Because American democracy is built on free enterprise (read capitalist greed), there is an obsession with money that, in a twisted way, accounts for the widespread prevalence of graft. A day doesn't pass that some heinous act of corruption is not trumpeted in the local papers. At present, these include the accounting scandals of Halliburton's reconstruction efforts in Iraq, the lawlessness of Blackwater renegades, and the criminal destruction of interrogation tapes by the CIA, which, had they surfaced, would more likely than not put the administration on an even more defensive posture in regard to its treatment of so-called "enemy combatants."
All of these major and minor scandals bespeak a lawlessness that has become rampant under the present administration but they are similar to crimes and misdemeanors that besmirch the records of dozens of past administrations. Corruption, both major and minor, is endemic to American democracy. All of this reveals a deadly amalgam of criminality and incompetence, which, particularly since the Gilded Age and right through the so-called Progressive Era, has been a characteristic of American life. For four decades, from the 1920s to the end of the '50s, crime was better organized in America than politics and the two streams were constantly intersecting.

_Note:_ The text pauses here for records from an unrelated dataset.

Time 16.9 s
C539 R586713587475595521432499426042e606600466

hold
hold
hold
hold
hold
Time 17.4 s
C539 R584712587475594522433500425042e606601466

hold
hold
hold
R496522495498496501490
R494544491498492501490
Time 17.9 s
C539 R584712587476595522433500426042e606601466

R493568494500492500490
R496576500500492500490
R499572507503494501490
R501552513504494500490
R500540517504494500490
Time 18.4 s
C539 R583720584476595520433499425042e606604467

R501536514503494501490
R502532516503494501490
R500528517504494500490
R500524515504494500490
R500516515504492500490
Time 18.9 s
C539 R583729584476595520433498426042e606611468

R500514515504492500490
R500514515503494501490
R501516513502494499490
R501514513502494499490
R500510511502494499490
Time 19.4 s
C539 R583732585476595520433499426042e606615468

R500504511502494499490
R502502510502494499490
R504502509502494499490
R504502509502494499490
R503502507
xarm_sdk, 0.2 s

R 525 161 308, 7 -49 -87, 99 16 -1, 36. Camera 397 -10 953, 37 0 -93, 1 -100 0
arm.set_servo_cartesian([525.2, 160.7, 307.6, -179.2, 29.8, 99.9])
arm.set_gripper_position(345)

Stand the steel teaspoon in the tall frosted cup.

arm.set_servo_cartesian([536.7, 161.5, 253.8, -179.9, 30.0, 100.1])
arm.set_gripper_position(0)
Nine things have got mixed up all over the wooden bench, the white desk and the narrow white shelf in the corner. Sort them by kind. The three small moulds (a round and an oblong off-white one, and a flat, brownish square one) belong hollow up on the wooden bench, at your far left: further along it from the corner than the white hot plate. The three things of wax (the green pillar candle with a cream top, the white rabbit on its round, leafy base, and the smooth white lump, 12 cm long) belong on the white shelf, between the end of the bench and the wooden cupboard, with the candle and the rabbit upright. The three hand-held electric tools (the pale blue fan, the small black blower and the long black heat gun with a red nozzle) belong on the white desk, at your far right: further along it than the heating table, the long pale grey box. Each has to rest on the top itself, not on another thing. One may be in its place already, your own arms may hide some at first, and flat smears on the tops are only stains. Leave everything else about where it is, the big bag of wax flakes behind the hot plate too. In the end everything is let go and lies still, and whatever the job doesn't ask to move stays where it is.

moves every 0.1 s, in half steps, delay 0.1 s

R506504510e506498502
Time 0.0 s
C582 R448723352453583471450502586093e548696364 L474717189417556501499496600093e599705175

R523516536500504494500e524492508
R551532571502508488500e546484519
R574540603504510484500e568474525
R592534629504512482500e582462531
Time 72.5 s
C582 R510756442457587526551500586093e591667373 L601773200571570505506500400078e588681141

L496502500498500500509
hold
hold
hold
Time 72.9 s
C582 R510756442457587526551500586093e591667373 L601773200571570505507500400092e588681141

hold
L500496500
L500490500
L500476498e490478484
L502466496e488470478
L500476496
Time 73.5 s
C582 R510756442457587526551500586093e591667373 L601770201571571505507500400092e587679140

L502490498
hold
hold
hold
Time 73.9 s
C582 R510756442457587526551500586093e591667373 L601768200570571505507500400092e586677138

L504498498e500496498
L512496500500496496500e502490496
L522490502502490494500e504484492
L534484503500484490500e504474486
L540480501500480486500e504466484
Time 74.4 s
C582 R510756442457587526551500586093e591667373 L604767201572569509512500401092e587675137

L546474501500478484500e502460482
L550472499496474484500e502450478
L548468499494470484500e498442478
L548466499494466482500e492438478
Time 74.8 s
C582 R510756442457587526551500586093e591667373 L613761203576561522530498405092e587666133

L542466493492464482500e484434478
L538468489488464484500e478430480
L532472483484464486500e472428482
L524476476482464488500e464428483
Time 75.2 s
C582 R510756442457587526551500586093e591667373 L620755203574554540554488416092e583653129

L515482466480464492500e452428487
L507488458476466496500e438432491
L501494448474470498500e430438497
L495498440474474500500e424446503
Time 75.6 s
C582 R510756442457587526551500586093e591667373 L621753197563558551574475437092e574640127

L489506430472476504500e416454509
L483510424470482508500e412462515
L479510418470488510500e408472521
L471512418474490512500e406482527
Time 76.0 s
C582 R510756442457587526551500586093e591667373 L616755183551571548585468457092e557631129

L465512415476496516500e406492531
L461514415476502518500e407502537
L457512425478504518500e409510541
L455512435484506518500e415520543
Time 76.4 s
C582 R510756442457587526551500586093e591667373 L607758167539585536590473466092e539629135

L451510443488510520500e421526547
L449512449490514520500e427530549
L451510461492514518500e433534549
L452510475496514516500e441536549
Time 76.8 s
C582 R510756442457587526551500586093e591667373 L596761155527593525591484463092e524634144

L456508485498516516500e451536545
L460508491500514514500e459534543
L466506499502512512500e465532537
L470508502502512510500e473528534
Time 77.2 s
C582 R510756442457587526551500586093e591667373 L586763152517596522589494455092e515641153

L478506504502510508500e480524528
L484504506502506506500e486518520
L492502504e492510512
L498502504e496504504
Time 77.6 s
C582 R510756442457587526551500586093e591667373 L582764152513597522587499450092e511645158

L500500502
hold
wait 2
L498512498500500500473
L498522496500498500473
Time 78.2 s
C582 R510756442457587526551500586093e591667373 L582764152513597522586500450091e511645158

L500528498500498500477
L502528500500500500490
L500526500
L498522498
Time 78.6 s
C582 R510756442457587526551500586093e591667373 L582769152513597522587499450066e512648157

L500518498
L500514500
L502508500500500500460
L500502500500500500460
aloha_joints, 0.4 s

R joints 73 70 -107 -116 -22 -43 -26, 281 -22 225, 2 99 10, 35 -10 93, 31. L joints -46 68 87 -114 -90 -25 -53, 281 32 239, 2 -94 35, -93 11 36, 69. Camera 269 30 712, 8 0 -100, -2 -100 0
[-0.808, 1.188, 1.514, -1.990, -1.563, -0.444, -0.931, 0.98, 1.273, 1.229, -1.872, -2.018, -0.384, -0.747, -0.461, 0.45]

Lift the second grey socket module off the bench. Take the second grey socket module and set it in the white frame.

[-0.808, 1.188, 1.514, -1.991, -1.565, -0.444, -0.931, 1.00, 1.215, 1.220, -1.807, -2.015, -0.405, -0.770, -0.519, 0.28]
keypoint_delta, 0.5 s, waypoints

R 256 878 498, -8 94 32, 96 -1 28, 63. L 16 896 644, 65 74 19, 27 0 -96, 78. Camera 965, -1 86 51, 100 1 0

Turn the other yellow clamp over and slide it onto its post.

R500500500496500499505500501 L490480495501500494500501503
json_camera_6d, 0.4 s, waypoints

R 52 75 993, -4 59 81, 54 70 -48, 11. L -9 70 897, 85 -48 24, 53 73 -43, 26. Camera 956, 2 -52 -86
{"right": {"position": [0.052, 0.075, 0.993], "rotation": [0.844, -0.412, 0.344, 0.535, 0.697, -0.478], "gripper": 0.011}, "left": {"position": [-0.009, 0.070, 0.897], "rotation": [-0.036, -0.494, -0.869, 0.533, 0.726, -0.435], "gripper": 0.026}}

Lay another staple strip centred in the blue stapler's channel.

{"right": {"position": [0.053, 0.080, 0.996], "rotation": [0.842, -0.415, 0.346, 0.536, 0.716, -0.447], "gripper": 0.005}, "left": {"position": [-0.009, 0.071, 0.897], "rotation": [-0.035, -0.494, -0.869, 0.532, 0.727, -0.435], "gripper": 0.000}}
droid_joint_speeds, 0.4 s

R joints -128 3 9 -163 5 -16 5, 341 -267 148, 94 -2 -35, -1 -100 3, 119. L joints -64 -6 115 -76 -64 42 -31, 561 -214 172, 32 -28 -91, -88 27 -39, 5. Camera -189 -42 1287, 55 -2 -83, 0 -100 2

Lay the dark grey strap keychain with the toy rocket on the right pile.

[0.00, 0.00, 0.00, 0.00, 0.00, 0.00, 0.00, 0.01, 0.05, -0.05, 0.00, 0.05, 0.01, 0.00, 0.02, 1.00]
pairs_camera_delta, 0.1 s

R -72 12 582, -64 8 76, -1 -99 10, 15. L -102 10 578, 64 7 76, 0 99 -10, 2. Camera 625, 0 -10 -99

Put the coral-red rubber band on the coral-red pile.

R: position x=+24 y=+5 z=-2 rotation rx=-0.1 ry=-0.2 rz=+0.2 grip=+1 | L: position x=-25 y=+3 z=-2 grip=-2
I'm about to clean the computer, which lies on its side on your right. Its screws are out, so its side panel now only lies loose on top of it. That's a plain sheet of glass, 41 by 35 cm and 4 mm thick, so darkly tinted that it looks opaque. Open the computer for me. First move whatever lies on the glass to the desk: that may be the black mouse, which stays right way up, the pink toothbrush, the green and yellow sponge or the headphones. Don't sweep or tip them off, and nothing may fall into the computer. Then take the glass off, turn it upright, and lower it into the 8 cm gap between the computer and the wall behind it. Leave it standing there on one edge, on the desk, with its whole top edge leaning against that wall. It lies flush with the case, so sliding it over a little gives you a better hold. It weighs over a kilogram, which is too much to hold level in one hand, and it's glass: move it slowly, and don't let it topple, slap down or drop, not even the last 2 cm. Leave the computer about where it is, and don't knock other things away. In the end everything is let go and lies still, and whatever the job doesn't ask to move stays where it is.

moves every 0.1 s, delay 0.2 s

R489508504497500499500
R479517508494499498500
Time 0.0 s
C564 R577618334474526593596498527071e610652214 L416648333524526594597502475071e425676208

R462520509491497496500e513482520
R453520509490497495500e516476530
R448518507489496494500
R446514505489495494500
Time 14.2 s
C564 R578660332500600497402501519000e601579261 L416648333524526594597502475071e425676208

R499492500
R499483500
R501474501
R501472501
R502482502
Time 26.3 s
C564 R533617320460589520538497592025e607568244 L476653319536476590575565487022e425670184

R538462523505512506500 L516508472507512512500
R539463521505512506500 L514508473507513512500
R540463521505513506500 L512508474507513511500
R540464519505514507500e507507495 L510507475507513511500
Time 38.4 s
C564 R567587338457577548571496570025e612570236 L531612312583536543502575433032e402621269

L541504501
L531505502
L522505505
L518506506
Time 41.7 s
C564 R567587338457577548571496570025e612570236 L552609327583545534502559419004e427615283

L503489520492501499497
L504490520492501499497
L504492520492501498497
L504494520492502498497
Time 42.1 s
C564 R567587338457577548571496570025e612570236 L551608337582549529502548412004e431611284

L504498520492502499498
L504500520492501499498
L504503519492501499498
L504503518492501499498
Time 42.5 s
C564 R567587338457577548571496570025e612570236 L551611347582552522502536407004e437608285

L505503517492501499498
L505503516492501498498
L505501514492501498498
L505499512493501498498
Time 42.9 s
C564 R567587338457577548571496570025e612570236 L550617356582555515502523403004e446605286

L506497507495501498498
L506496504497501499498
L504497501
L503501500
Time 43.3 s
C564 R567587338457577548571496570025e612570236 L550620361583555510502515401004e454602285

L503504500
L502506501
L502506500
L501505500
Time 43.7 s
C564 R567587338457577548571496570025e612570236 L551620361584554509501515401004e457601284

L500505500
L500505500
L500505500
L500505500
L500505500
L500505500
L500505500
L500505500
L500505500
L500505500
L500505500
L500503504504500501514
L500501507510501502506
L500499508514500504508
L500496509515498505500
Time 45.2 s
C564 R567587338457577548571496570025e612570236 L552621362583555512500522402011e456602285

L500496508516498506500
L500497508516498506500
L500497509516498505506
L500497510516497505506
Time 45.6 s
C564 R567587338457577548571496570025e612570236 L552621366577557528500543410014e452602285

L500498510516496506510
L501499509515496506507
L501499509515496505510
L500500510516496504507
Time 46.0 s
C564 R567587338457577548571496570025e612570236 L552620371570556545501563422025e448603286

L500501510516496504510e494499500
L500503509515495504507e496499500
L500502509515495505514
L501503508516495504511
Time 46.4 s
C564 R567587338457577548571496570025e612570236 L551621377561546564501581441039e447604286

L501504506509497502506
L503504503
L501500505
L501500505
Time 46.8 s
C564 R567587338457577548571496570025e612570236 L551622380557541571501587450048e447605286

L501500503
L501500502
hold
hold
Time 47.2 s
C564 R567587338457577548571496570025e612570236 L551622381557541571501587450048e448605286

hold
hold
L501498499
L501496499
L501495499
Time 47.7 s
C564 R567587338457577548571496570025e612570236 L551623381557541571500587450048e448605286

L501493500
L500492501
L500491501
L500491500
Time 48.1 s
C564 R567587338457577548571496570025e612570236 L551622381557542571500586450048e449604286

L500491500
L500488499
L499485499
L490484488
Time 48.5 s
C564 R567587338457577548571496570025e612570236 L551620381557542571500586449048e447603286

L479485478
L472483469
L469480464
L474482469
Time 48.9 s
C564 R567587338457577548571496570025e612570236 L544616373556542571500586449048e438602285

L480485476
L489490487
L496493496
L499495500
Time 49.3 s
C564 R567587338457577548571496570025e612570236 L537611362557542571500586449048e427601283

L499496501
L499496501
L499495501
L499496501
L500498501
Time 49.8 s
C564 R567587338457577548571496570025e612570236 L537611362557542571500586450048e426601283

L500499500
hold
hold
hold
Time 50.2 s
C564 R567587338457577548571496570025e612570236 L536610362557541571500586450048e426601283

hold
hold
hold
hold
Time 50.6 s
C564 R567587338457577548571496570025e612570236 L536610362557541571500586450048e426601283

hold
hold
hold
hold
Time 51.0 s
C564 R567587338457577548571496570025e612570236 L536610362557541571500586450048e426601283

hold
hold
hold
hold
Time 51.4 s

Perhaps enlightened politics -- a genuine paradigm shift -- can change things; one always hopes that will be the case, but more often than not, one is drawn to the conclusion that it is the emanations of American democracy -- the way its governors and government affect the psyche of the population -- that accounts for the malaise. And if that is the root of the problem, it is political in a far more profound sense of that word, and not something that can be cured by exchanging one elected official with another. It is a pathology that has to be analyzed beyond its obvious topography. One has to try to discover what it is in the very gut of American democracy that is causing these ailments, and to realize that obvious causes -- government, mass-media, religiosity, racism, consumerism, class warfare, the breakdown of families, inferior education, the rise of egocentricity, the disappearance of empathy -- in themselves are only little scraps of evidence that point to a fundamental fault at the very heart of the Weltanschauung in which we live.